今回はXBRLデータからの取得において安定性の観点から、(単純化した)ネットキャッシュを用いて投資有価証券については無視した。
このことを踏まえて最後に得られた結果を見ると、ネットキャッシュがプラスであった2つの企業は借金をすぐに返済しても手元にお金が残るだけの余裕があることが分かる。つまり、ただちに借金を返せなくなって倒産するといったことは起きにくいだろうと考えられる。あとは、これらの企業の時価総額と比べると、このインパクトはどれくらいであるかを考えたり、今後余剰資金をどのように活用していく予定なのかを個別に調べたり、という具合に詳しく検討していけばよい。
まとめ
以上、EDINET APIからPythonを利用して財務情報を抽出することができた。今回は使い方の説明であったため、この結果から具体的な投資判断まではできないが、今後効果的な指標を考え出せばこの手法で自動スクリーニングが可能になるはずである。

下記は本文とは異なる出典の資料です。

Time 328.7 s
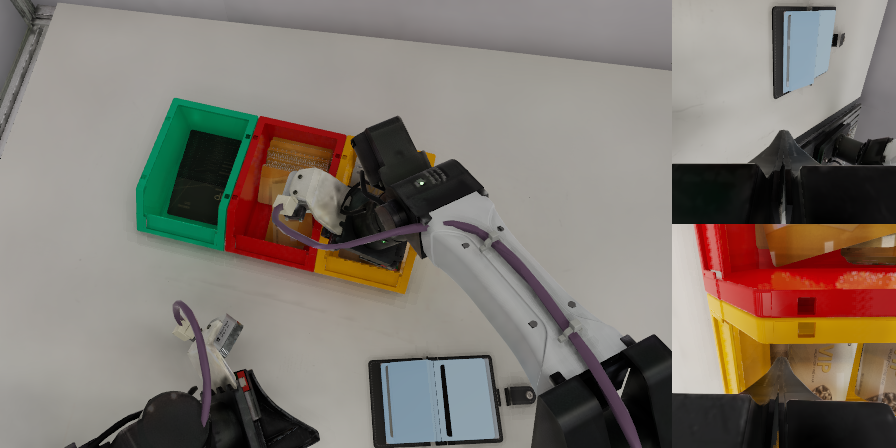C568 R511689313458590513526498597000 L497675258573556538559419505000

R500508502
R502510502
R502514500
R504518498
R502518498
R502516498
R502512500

しかし、今回紹介した方法の中にもまだまだ改善点が多い。
まずEDINET APIは非常に強力だが、提出書類の取得にはいくつかの制約がある。例えば、取得クエリは提出日ベースで行う必要があり、銘柄コードや業種などで事前にフィルタリングすることはできない。このため、たとえ農業関連など特定の銘柄に注目したい場合でも、先に日付ベースで全件を取得し、その後に銘柄を取捨選択するという手順が必須となる。その他にも、情報が不完全な企業がある、XBRLの構造が企業や年度により異なるなど、課題も多い。
また、APIの仕様上、一度に膨大なデータを取得するのはマナー違反とされる可能性があるため、例えば直近1週間分のみを対象にするなど、段階的なダウンロードが望ましい。
今後は、上記の改善と、より包括的な財務指標(売上、営業CF、投資有価証券など)や、業種別の定量比較なども視野に入れ、活用の幅を広げていきたい。最終的には投資判断できるレベルまで到達することを目指したい。